There are more species on Earth than there are stars in our galaxy.

There are more species on Earth than there are stars in our galaxy.

There are many species on Earth. Many types of living beings we know, and many more than not.

At least we can deduce it from the last studies. Every year we discover new species on Earth of different types and in different regions. And, despite the fact that the methods of discovery have improved and that there are more and more groups of researchers dedicated to it, we are still very far from reality.

So far that, according to a new study of the biologists of the Indiana University published in Proceedings of the National Academy of Sciences, right now so we only know one thousandth of 1% of the existing species on our planet (about 10 million species or more on the entire planet Earth). Their data indicates that this, in comparative terms to reality, is hardly a drop of water from all the ocean that make up the different species on Earth.

There are more species on Earth than stars in the Milky Way

In other words, and according to these researchers, there will be around a billion different species on planet Earth, more than all the known stars in our galaxy, the Milky Way (which are around 100-400 billion).

Their estimation has taken into account data analyzes that have taken into account not only the best known biological complexity, the mammals, but also the microbial level.
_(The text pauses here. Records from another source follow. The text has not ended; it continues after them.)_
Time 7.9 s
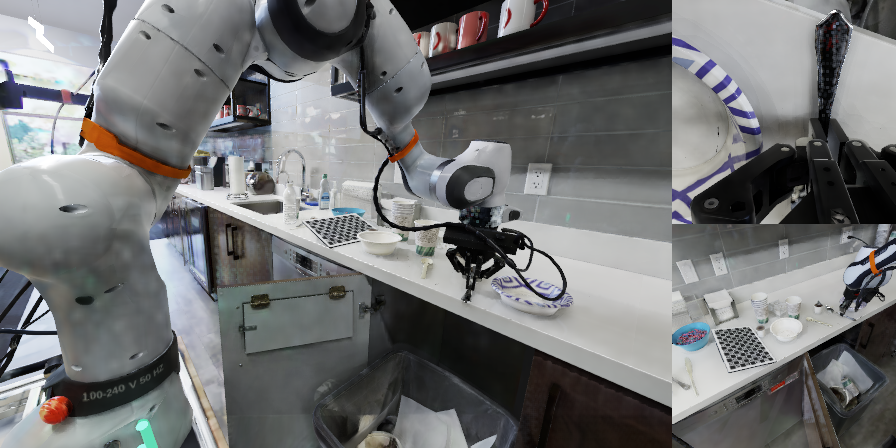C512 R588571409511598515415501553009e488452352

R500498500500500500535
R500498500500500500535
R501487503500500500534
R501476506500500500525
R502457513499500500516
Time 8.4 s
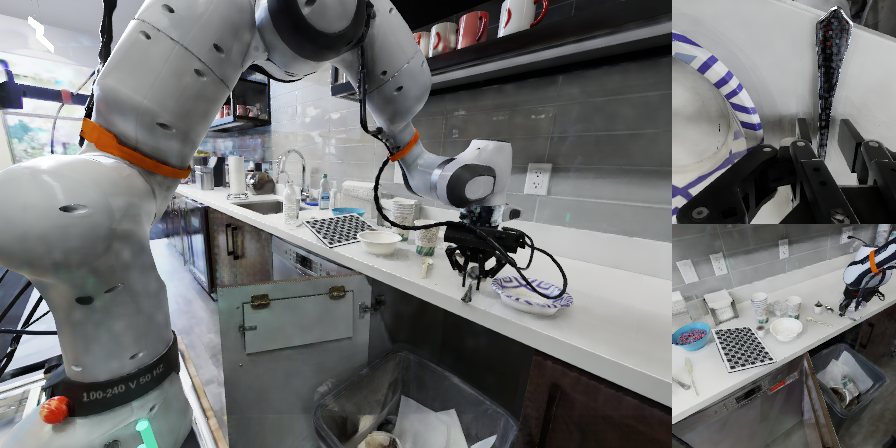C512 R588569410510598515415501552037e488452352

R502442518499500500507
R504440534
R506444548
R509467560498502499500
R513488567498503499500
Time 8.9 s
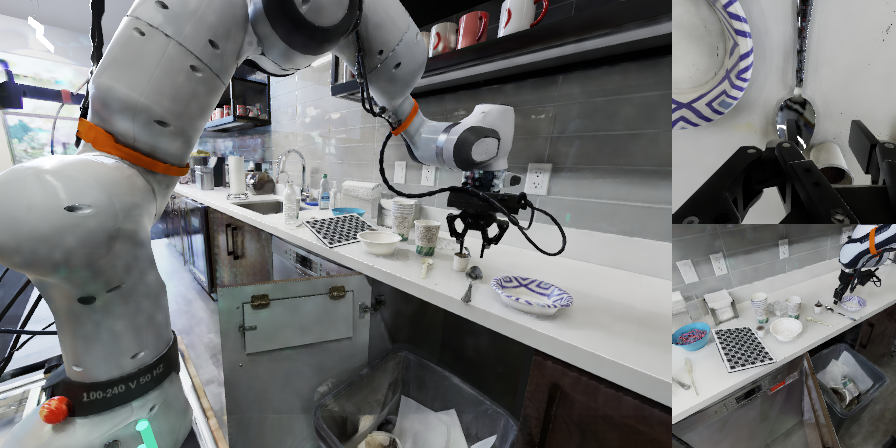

At our scale there is little biodiversity in comparison, but in the world of bacteria numbers can be exorbitant. Currently, with the data in hand, more than 5.6 million species are known on Earth, adding up both the large species and the microscopic world; according to data from 35,000 places on the planet (except Antarctica).
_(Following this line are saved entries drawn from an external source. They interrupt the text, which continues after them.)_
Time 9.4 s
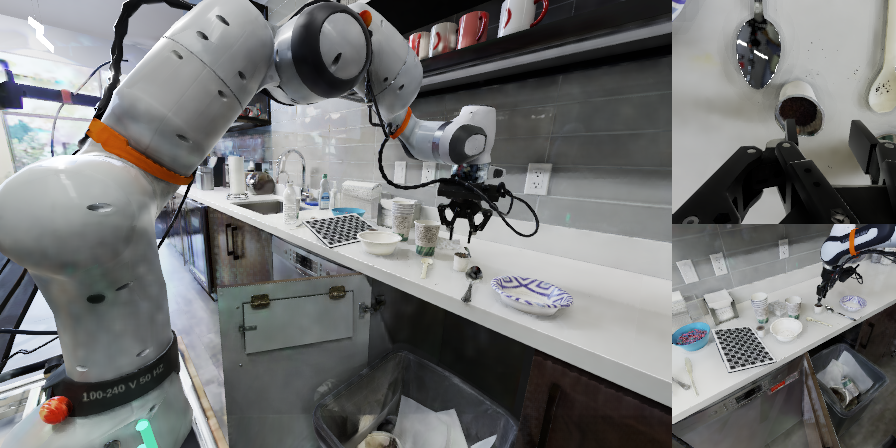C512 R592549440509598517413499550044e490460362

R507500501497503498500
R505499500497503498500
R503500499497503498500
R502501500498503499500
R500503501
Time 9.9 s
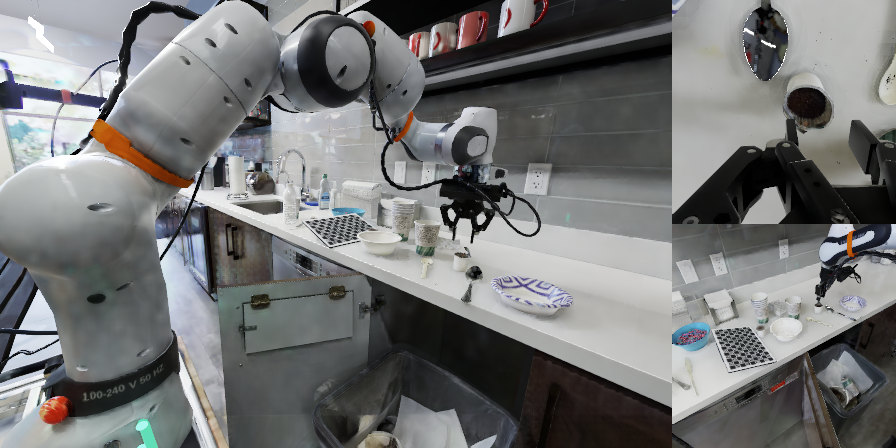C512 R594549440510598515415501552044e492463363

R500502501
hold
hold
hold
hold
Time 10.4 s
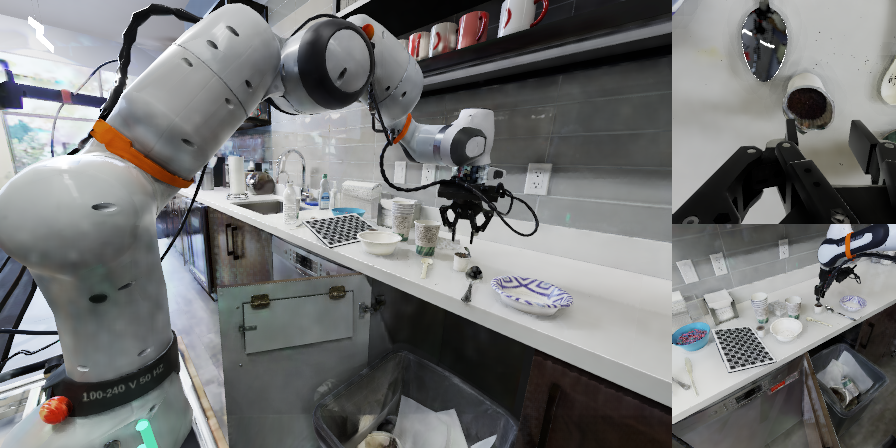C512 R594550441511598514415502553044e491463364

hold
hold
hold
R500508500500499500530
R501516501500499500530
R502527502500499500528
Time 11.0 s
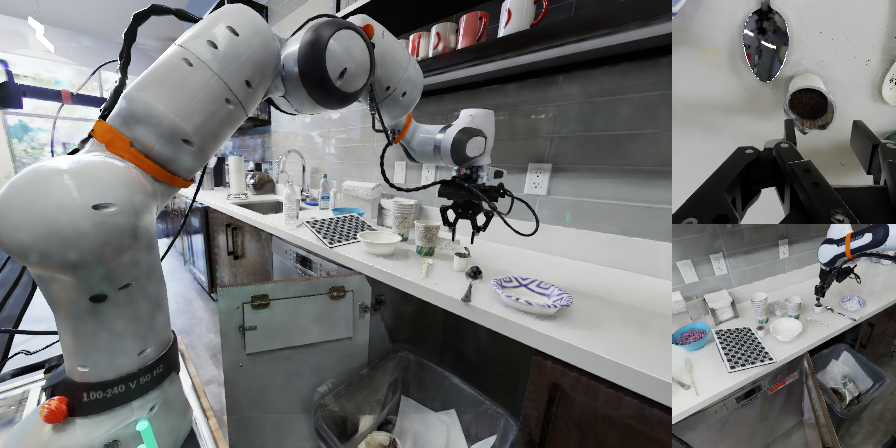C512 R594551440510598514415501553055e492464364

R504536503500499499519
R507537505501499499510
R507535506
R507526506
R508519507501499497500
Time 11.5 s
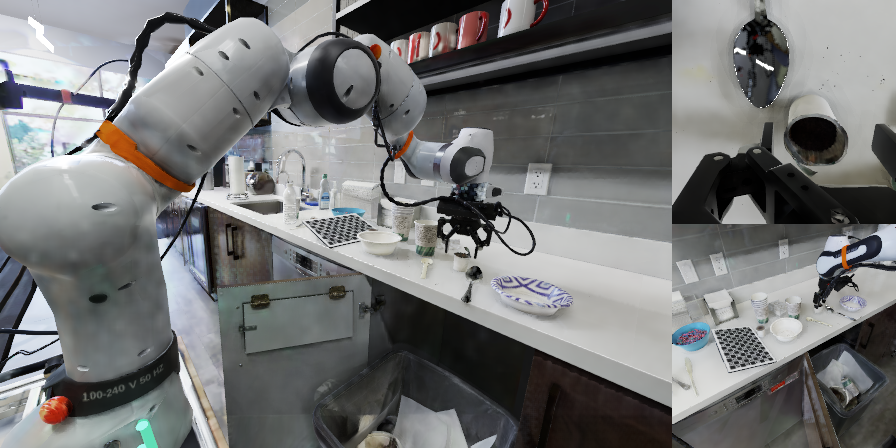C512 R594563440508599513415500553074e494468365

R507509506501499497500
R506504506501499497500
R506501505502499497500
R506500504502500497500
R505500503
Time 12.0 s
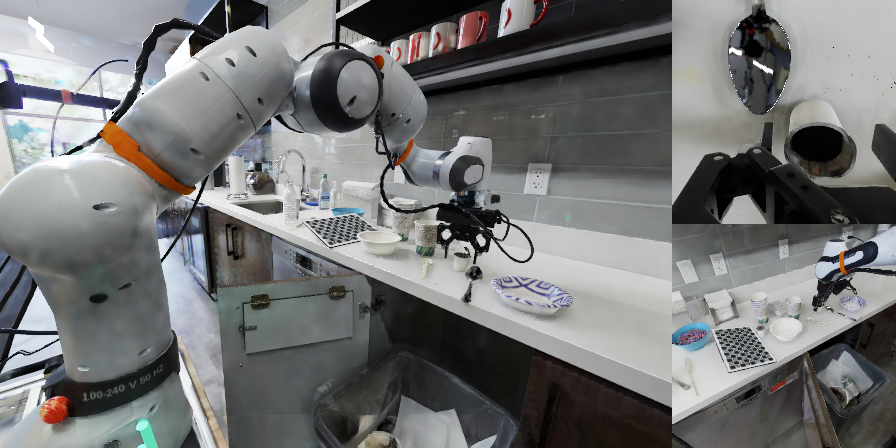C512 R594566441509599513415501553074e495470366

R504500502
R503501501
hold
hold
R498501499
After analyzing all this maremagnum data, it was found that many previous estimates of biodiversity had underestimated the value of microorganisms, which have been studied in greater depth in recent years.

The problem of trying to count all species on Earth

Obviously try counting each and every species on Earth is a complicated and almost impossible task that requires applying different laws of biological scale. In addition, as we mentioned earlier, each year many new species are described and many others become extinct. Still, biologists at Indiana University have attempted to use all available data to develop a trend in species form and abundance, taking into account the number of individual organisms per species and using scales of biodiversity.

Their data augurs that it is possible that on Earth there are a billion microbial species, something striking if we consider that less than 10 million microorganisms have been identified today, and about 10,000 of these microorganisms have been cultivated in the laboratory; and another 100,000 still have not been classified by scientists. Imagine what it would cost to sort the (alleged) remaining 999 million missing species, according to your calculations.